Я чувствовал, что у меня нет ключа к этому человеку. Имей я этот ключ, может быть, я и добрался бы до сердцевины, и Ромашкин получил бы облегчение в беседе со мною. Я всегда стремлюсь не паразитировать на нервах и психике человека, не высасывать из него соки, а наоборот: беседа должна давать ему больше, чем мне. Но на этот раз ничего не получалось — я ничем не мог быть полезен Ромашкину.
Я сказал:
— Извините меня, товарищ Ромашкин. Если бы мне сказали, что вы отдыхаете после разведки, я не стал бы вас вызывать и будить. Получилось нескладно. Ну хоть закурите на прощанье.
Он взял папиросу, но не поблагодарил.
Мне бы тут же и уйти, но не хотелось уносить с собою тяжелый осадок. Мне показалось, что и ему как-то неловко, и я сказал (авось клюнет)*
— Сейчас я оставлю вас в покое, уйду, и, может быть, мы больше никогда не встретимся. Скажите на прощание: что вы считаете самым тяжелым на войне или расскажите самый трудный, самый тяжелый для вас случай.
— Самый тяжелый для меня случай,— сказал Ромашкин, глядя себе под ноги в землю,— когда в роту приходит какой-нибудь из газеты и начинает выматывать душу: куда подложил мину, когда подложил, что да как... Вы же читаете газеты, товарищ капитан, там все сто раз описано — что вам еще нужно?
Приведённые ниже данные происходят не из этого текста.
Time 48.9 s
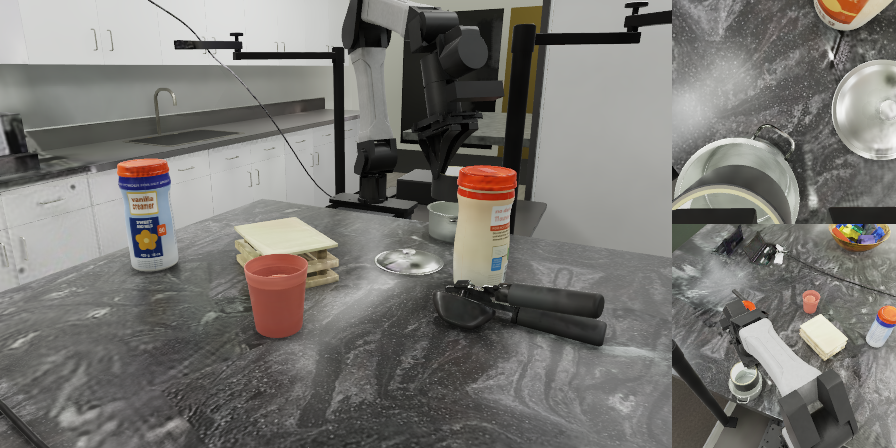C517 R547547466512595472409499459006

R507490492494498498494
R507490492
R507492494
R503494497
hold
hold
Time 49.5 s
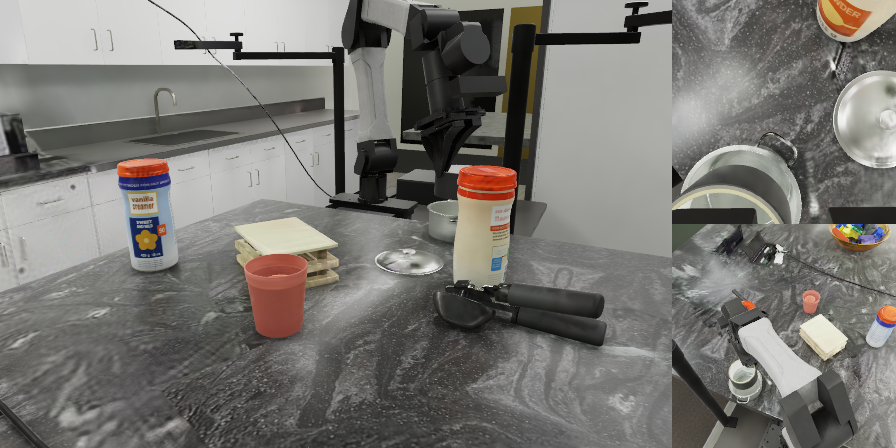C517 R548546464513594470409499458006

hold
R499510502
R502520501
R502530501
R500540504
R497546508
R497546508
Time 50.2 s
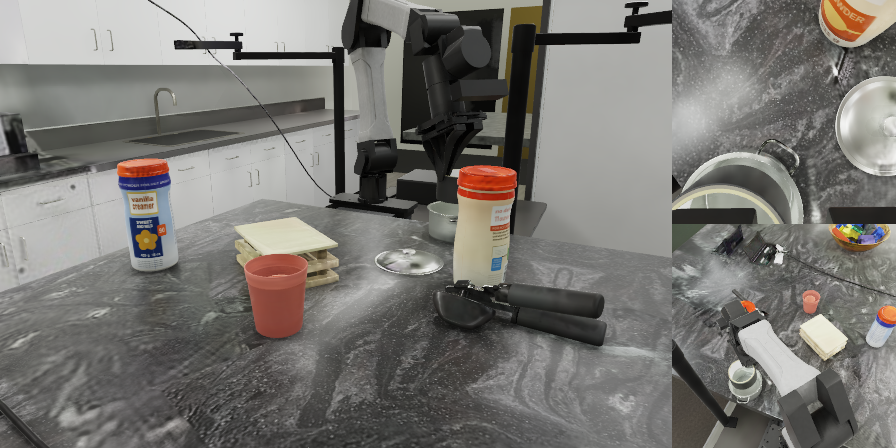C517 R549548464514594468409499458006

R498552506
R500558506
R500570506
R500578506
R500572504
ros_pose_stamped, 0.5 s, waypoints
А если хотите знать, как это бывает на факте, никто за вас этого не сделает. Просите, чтобы вас зачислили сапером в роту,— у нас людей не хватает, каждый день кого-нибудь относят в санчасть. Вот это будет по-честному. А вы мне говорите: «Пожалуйста, закурите на прощание». Можете «на прощание» записать для газеты: старшина очень даже аккуратно выдает нам табак.
Коновалова Березка.
Танцы! Да, самые настоящие танцы по случаю приезда делегатов. Никто не организовывал и не предлагал — они возникли стихийно.
Делегаток, конечно, не хватило. Откуда-то появились местные жительницы — они сумели каким-то чудом опрятно приодеться. Но и девушек хватить на всех не могло,— бойцы танцевали в обнимку друг с другом.
Никто не подозревал, что метрах в двухстах за огородами притаилась «катюша»,— она была великолепно замаскирована. Вдруг она «заиграла», и среди женщин началась паника.
Залп реактивного миномета — это не один звук, а долгие перекаты рева и грохота от срывающихся одна за другой на цель двенадцати ракет.
Всех нас оглушил яростный рев жаростойких глоток, словно над деревней рушилось железное небо.
Не понимая, что происходит, делегатки заметались по площадке.
А я вспомнил, как в Козлове упал с лавки спавший у нас в избе начальник восьмого отделения, когда среди ночи за сараями заиграла «катюша».
Кстати, о внезапном испуге. Говорят, в одном из обозов пала от разрыва сердца лошадь, когда на дорогу, включив сирену, начал пикировать немецкий бомбардировщик.
Я не вздрогнул и не испугался только потому, что до рева ракет увидел их огненный полет: нежно-розовые на вечернем небе косо летящие восклицательные знаки (должно быть, оттого, что у самого сопла ракеты пламя широкое, а дальше оно постепенно сходит на нет).
Делегаток предупредили: сейчас начнется серия взрывов. И тут же ярко осветилось Великое Село, земля там стала жарко накаляться, как будто по всему пепелищу разлился белый расплавленный металл, брызжа во все стороны искрами. Один за другим вспыхивали очаги взрывов. Они не гасли мгновенно, а долго светились, как будто на большом пространстве был разлит медленно остывающий металл. На фоне сплошного свечения, как черные трещины, выделялись стволы изуродованных деревьев.
Делегатов поскорее увезли на трехтонке,— с минуты на минуту возможен был ответный удар.